One of the comments on Pogue's page:
"I think it’s about potential. People see the potential with Macs, especially when it comes to integrating the computer, software, and peripherals into your life. There are just too many third party options on a pc and it’s confusing as hell. With a Mac, people can see, simply, what they can do.
I recently showed someone the iPhoto book I bought of my honeymoon. When people saw it, they couldn’t believe I did that with my computer and had absolutely no idea how to do that on a pc. I clicked on iPhoto and showed them the book button and they exclaimed it was time to finally get a Mac."

Indeed the easy photo-book option is one of the many great things about the Mac. I tried making one last year, and it was dead simple, and the product looks so professional.

3 comments:

Alex said...

See, I like Macs. Everything works. To develop for a Mac, and sell, you had to become an Apple Developer, and you had to meet strict interface standards. On a PC there are defined interfaces, which people interpreted loosely and deviation happened.

Any Tom, Dick and Harry develop for the PC, in the Mac world the entry price made people shy away. Those who stayed, followed the rules. It was fantastic.
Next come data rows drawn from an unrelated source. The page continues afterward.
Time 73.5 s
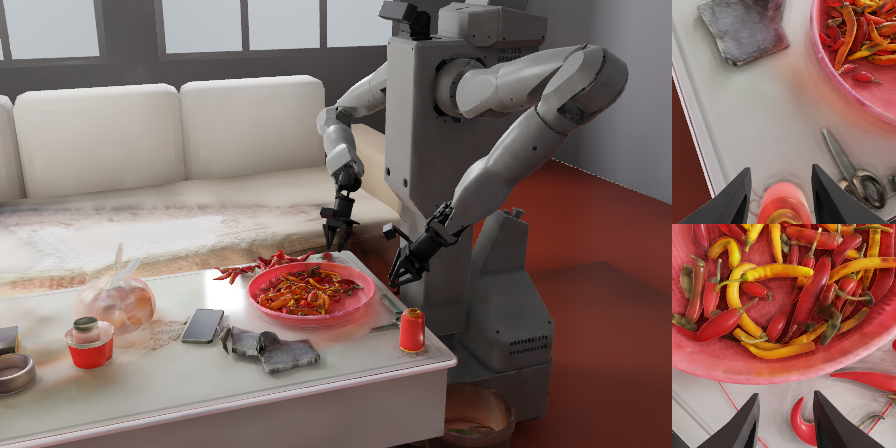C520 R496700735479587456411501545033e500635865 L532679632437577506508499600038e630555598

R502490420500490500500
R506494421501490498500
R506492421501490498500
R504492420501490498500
Of course, the PC platform benefited from competition within solution providers, and became a cheaper platform overall, if you discount having to try three video cards before you find the one that works.

With consumer acceptance of iPods and the on-slaught of apple products awareness of the Mac has gone up. While PC's have been tackling every function under the sun, Mac's have stayed more focussed on DTP, Photo and Video. What do most consumer users want? Games, photos and video. The Mac seems like a natural...

Anonymous said...

The Mac got a new lease of life in 1997 when Apple acquired Nextstep. Apple had arrived at a dead end with the original non-multitasking MacOS and were close to buying BeOS. Steve Jobs then managed to sell Nextstep (and NeXT, Inc. + himself) to Gil Amelio.
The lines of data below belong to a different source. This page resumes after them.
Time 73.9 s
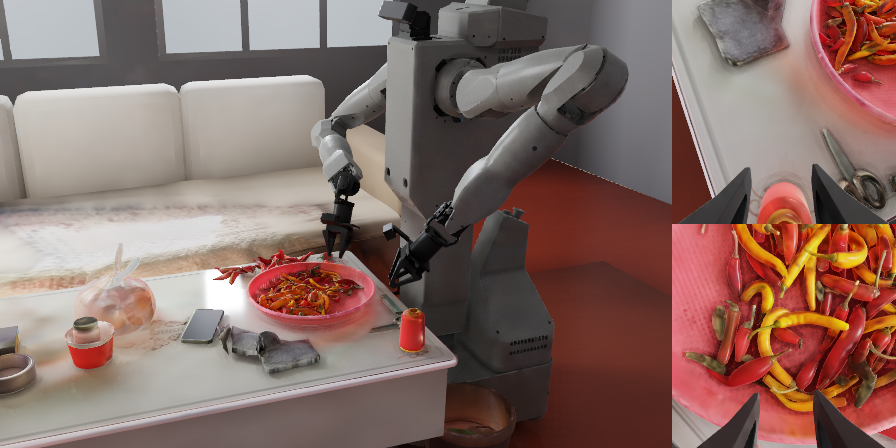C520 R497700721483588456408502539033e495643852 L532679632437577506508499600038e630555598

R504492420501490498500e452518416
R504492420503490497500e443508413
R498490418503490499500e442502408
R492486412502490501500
It took a couple of years of integrating the new software and people. For example, Apple started to write all software in the language NeXT had been using, Objective-C, and adopted the NeXT's class architecture and hierarchy.

But from around 2002-2003 they started to reap the benefits of this and has been able to rapidly introduce new functionality and applications ever since.
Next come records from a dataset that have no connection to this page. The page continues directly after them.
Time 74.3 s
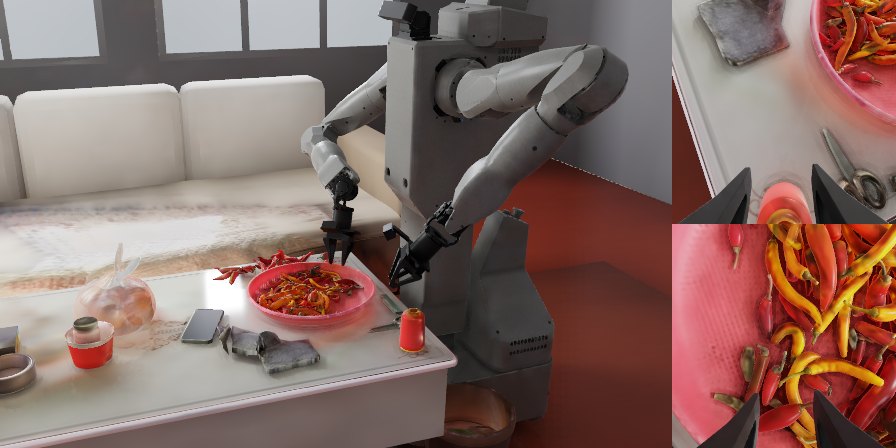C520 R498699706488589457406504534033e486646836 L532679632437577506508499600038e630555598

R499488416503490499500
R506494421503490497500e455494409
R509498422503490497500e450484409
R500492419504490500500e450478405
Meanwhile, Microsoft has painted themselves in a corner with Windows. The architecture is a mess. The code base is so huge that it is impossible to maintain. Because of this, even minor changes turn into big projects for them.

With Vista the monster has become even more monstrous. They've added new bells and whistles but fixed none of its architectural flaws. Your PC will need twice as much memory and the system will crawl, but hey, you get transparent menu bars!

And Pogue wonder's why people are switching to the Mac?

Eolake Stobblehouse said...

Thank you very much.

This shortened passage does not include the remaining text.